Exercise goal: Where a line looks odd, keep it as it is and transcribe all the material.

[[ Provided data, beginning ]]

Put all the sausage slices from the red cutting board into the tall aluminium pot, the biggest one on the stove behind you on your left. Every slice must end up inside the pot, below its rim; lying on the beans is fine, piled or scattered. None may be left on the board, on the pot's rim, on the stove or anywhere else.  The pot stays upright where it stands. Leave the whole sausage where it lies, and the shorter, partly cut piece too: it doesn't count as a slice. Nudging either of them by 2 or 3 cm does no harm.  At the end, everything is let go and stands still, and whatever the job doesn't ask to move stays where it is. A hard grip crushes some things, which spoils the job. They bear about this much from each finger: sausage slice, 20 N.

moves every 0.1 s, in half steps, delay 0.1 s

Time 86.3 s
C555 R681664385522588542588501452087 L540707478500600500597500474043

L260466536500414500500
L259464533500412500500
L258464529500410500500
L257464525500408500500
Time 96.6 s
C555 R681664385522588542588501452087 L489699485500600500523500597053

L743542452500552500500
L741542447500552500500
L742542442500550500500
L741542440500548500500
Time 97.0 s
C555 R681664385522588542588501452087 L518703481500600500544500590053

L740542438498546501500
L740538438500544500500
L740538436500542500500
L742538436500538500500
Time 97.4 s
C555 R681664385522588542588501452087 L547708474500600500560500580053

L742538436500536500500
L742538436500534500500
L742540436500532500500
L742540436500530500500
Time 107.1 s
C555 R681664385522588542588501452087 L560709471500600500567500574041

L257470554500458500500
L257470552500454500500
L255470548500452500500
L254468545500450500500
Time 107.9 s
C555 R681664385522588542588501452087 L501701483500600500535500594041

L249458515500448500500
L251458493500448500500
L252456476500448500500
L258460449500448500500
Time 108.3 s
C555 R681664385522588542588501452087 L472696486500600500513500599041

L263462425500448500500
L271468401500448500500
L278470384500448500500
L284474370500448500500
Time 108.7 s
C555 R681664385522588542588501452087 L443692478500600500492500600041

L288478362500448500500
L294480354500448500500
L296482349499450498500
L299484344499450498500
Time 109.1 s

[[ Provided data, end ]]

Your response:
Put all the sausage slices from the red cutting board into the tall aluminium pot, the biggest one on the stove behind you on your left. Every slice must end up inside the pot, below its rim; lying on the beans is fine, piled or scattered. None may be left on the board, on the pot's rim, on the stove or anywhere else.  The pot stays upright where it stands. Leave the whole sausage where it lies, and the shorter, partly cut piece too: it doesn't count as a slice. Nudging either of them by 2 or 3 cm does no harm.  At the end, everything is let go and stands still, and whatever the job doesn't ask to move stays where it is. A hard grip crushes some things, which spoils the job. They bear about this much from each finger: sausage slice, 20 N.

moves every 0.1 s, in half steps, delay 0.1 s

Time 86.3 s
C555 R681664385522588542588501452087 L540707478500600500597500474043

L260466536500414500500
L259464533500412500500
L258464529500410500500
L257464525500408500500
Time 96.6 s
C555 R681664385522588542588501452087 L489699485500600500523500597053

L743542452500552500500
L741542447500552500500
L742542442500550500500
L741542440500548500500
Time 97.0 s
C555 R681664385522588542588501452087 L518703481500600500544500590053

L740542438498546501500
L740538438500544500500
L740538436500542500500
L742538436500538500500
Time 97.4 s
C555 R681664385522588542588501452087 L547708474500600500560500580053

L742538436500536500500
L742538436500534500500
L742540436500532500500
L742540436500530500500
Time 107.1 s
C555 R681664385522588542588501452087 L560709471500600500567500574041

L257470554500458500500
L257470552500454500500
L255470548500452500500
L254468545500450500500
Time 107.9 s
C555 R681664385522588542588501452087 L501701483500600500535500594041

L249458515500448500500
L251458493500448500500
L252456476500448500500
L258460449500448500500
Time 108.3 s
C555 R681664385522588542588501452087 L472696486500600500513500599041

L263462425500448500500
L271468401500448500500
L278470384500448500500
L284474370500448500500
Time 108.7 s
C555 R681664385522588542588501452087 L443692478500600500492500600041

L288478362500448500500
L294480354500448500500
L296482349499450498500
L299484344499450498500
Time 109.1 s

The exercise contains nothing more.